Data will speak to you if you are willing to listen.

                                                                                                                     - Peter Drucker

Efficient analysis of business decisions and actions depends on the effectiveness of the data collected. Business intelligence is initiated through preparing data before visualizing it. A well-prepared data will result in a clean and accurate visual, which will enhance the overall performance of the enterprise. Being an integral part of the process of gaining insights, it becomes a crucial ingredient for taking actionable decisions. Data-driven decision making is always understood and appreciated. Data can be small and simple, or it can be huge- either way, it needs to be prepared with great attention to details so that the insights can be worked upon and managed.

Self- service data preparation has helped businesses to harness analytics to their advantage with the aid of technology.  Through technical methodologies and software, the slow and tedious process of data collection and preparation has evolved into shorter durations and less complex procedures. Messy data can be transformed into structured and organized data. In the pursuit of making their data clean, relevant and applicable- enterprises get stuck with seeking new technologies which may or may not assist them in the same.
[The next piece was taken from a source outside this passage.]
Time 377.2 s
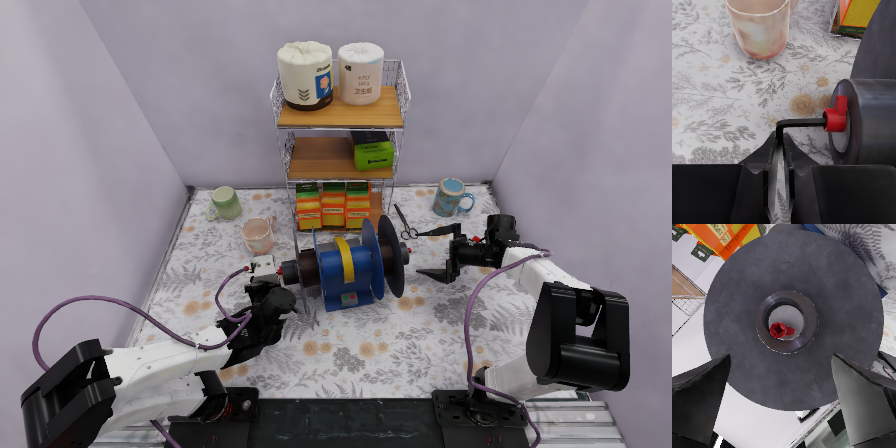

Self-service data preparation tools automate actions to accelerate data preparation with the help of machine- learning algorithms. They minimize the dependency on the IT for data efficiencies and enable the business teams to perform self-reliant functions and democratize data preparation process.
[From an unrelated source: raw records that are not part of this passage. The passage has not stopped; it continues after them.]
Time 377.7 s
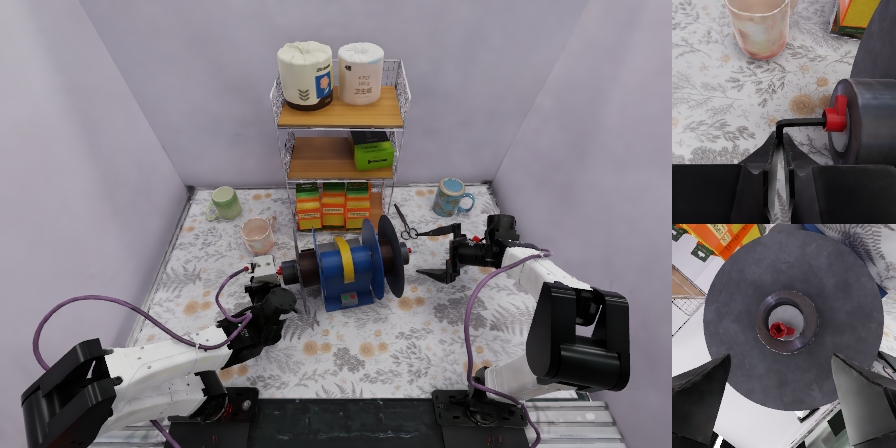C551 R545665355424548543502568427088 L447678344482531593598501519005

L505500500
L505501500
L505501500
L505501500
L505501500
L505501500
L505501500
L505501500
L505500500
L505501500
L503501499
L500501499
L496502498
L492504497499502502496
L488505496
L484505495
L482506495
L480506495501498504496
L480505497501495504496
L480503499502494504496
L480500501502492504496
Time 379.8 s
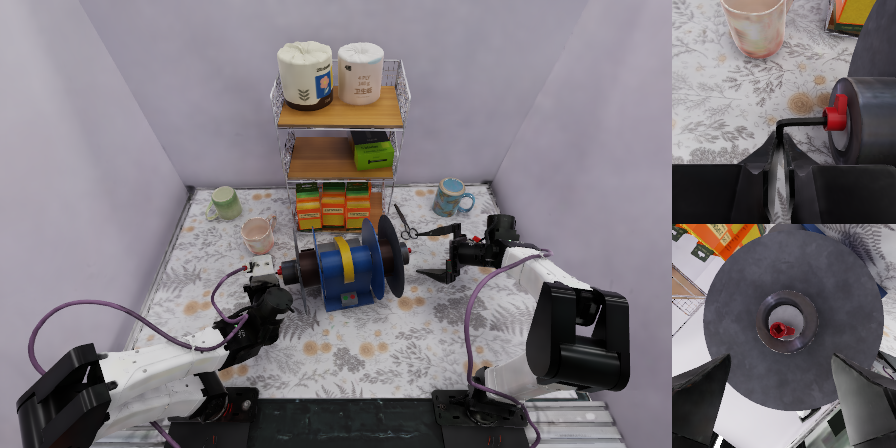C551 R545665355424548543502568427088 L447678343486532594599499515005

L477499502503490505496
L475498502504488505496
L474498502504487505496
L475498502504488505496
Some issues that are commonly faced by enterprises concerning self-service data preparation technologies are as follows -

  1. Inconsistent data
  2. Conditional access to data
  3. Limited data integration facility
  4. Dependability on IT support

Listed below are the top self -service data preparation technologies which can improve the issues listed above, provide with efficient data preparation processes, integration with analytics, and self-service options.

1. Alteryx

Launched in 2010, Alteryx covers the four main functions of data blending, predicting analytics, dimensional analytics, producing and sharing insights. The insights provided by the software are relative and actionable since they are presented by utilizing the integral company information, cloud data and any related third-party data - configured in a single workflow. It excels in big data preparation and analytics.

Features

  • An increased working speed with blended drag and drop features of the workflow.
  • Provides relevant information only through up-to-date data cleansing.
  • Unlike other technologies which need complex calculations and processes to be relied upon, Alteryx offers predictive analytics feature which can be trusted in business decisions.
  • Predictive features provided by this technology can be customized, and the coding for the same can be imported from other sources.
  • User-friendly workflow, assisting in maintaining transparency with the help of reports creation and sharing features.
  • The latest upgrade - Alteryx 2018.2 offers centralized governance of data, data connectors, and analytics templates.
  • Features like customer churn analytics, assist in taking preventive and corrective actions.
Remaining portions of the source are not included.